Home / News / Strategy / The easiest partial of the Olympics is the race itself, according to a sports psychologist

The easiest partial of the Olympics is the race itself, according to a sports psychologist


US curling olympics
Becca
Hamilton, an American curler, pictured.

Ronald Martinez/Getty Images

  • Kristin Keim is a sports clergyman who has trained
    Olympic athletes.
  • She says the race is mostly the easiest partial of the
    Olympics, given athletes can balance out distractions and just
    do what they love.
  • Athletes who have a larger reason for competing — and
    who don’t just concentration on winning — may be more
    successful.

As athletes from all over the universe intersect on Pyeongchang this
week for the Winter
Olympics, the city will be abuzz with shaken energy. The
only time the competitors may get a slight postpone from their
anxiety? During the race.

That’s according to Kristin Keim, a
sports clergyman who’s lerned Olympic athletes and who used
to be a rival cyclist.

“Once the gun goes off for an contestant to go in the race, it’s
like then they’re just free,” Keim told Business Insider.

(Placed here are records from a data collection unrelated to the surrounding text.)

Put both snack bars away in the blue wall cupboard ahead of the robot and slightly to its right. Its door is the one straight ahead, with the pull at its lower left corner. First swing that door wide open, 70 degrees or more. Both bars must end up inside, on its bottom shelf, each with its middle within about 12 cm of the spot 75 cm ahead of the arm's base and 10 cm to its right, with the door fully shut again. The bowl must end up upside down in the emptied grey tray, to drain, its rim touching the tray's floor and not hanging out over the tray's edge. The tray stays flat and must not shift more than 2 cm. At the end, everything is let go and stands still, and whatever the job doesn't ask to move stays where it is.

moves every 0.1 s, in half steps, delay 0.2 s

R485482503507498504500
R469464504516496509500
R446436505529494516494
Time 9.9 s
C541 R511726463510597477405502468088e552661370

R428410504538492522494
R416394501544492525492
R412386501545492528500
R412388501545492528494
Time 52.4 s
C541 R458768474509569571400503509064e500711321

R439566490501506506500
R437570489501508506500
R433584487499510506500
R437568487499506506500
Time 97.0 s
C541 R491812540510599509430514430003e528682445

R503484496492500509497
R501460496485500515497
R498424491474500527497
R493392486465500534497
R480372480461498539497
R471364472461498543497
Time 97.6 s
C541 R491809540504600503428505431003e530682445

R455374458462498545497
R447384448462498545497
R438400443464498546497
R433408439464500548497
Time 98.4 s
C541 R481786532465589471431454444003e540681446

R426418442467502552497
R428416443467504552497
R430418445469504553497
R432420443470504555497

“They’re not having to understanding with media; they’re not having to
understanding with anything else. It’s just them doing what they trained
given they were kids to do. And they’re in control; they’re in
the driver’s seat.”

That is to say, the race itself is the one time the contestant can
be “in the zone,” if you will, but getting dreaming by
fears or worries or critique from themselves or others.

Importantly, getting in the section means not focusing on the
outcome of the race, which can potentially be distracting.

Having a reason for competing — other than winning — can be
helpful

Writing in HuffPost, sports clergyman JoAnn Dahlkoetter
quotes Olympic decathlon champion Dan O’Brien: “I remember one
lane meet in Europe when all was going perfectly. we was
about to do my final try on the high jump. As the audience
started clapping, we thought, if we make this jump, we can win this
thing. That was a big mistake. As shortly as we focused on getting
that medal, we just fell apart.”

Dahlkoetter writes about adopting a “process focus,” definition you
combine on the charge at hand, zeroing in on your exhale or
your pace, for instance (consider it a moving meditation).

Keim pronounced having a “why” — or a reason for competing in the first
place — can help athletes conflict the enticement to consider about
winning or losing. Your “why” should comparison being crowned
champion (in fact, Keim pronounced she mostly assigns her clients to
review the existential classic, “Man’s
Search for Meaning,” by Viktor Frankl.)

When Keim was a rival cyclist, it was about getting better
— cycling just a little bit faster — every day. She pronounced many of
her clients, including Megan Guarnier, a cyclist who competed in
the Summer Olympics 2016, have the same “why.”

“The race is the easiest part,” Keim reiterated, “if you just
know your since and if you trust the routine and if you see this as
a journey. It’s not just about the outcome of making the Olympic
group or the Olympic bullion award — given that won’t make you
happy if you didn’t enjoy the process.”